保守党は財政赤字削減のため、公共サービス従事者の賃金上昇について、インフレ率を下回る1%を上限に設定していた。

8日に投開票が行われた総選挙(定数650)では保守党が過半数割れの318議席に。メイ首相は北アイルランド・プロテスタント系政党のDUP(10議席)からの協力を取り付け、下院で辛くも過半数議席を確保していた。欧州連合(EU)離脱に当たり予定されていた多くの改革を断念せざるを得なくなったことで、首相は党内外から強い批判を浴びている。

一方、コービン党首率いる労働党は総選挙で予想に反し議席を伸ばした。英国では2週間前にロンドンで発生した高層公営住宅の火災により、少なくとも80人が死亡。公共支出の削減が原因だとの批判が一部で起きており、労働党は緊縮財政に激しく反発してきた。

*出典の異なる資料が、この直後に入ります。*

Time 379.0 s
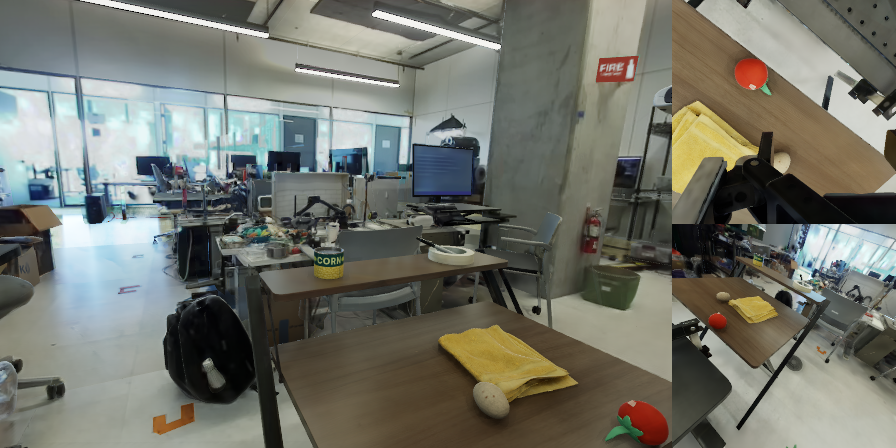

コービン党首は投票後、「保守党は今晩、警察や消防などへの費用削減および、公共セクターの昇給制限をやめることで、口だけでなく資金も出す機会を得られるはずだった」と発言。「だが政府閣僚は、総選挙から教訓を学んだとし有権者の意見に耳を傾けると言っていたにもかかわらず、何も変わっていなかった」と批判した。

同党首はさらに、ロンドンや中部マンチェスターで発生したイスラム過激派による襲撃は、同国の救急サービス従事者が「7年間にわたり抑えられてきた賃金上昇を認められるにふさわしい」ことを証明したと主張した。今後も「緊縮財政や、不可欠な公共サービスの削減および公共セクター従事者の継続的な実質賃金削減」など保守党の政策を阻止していく考えを示した。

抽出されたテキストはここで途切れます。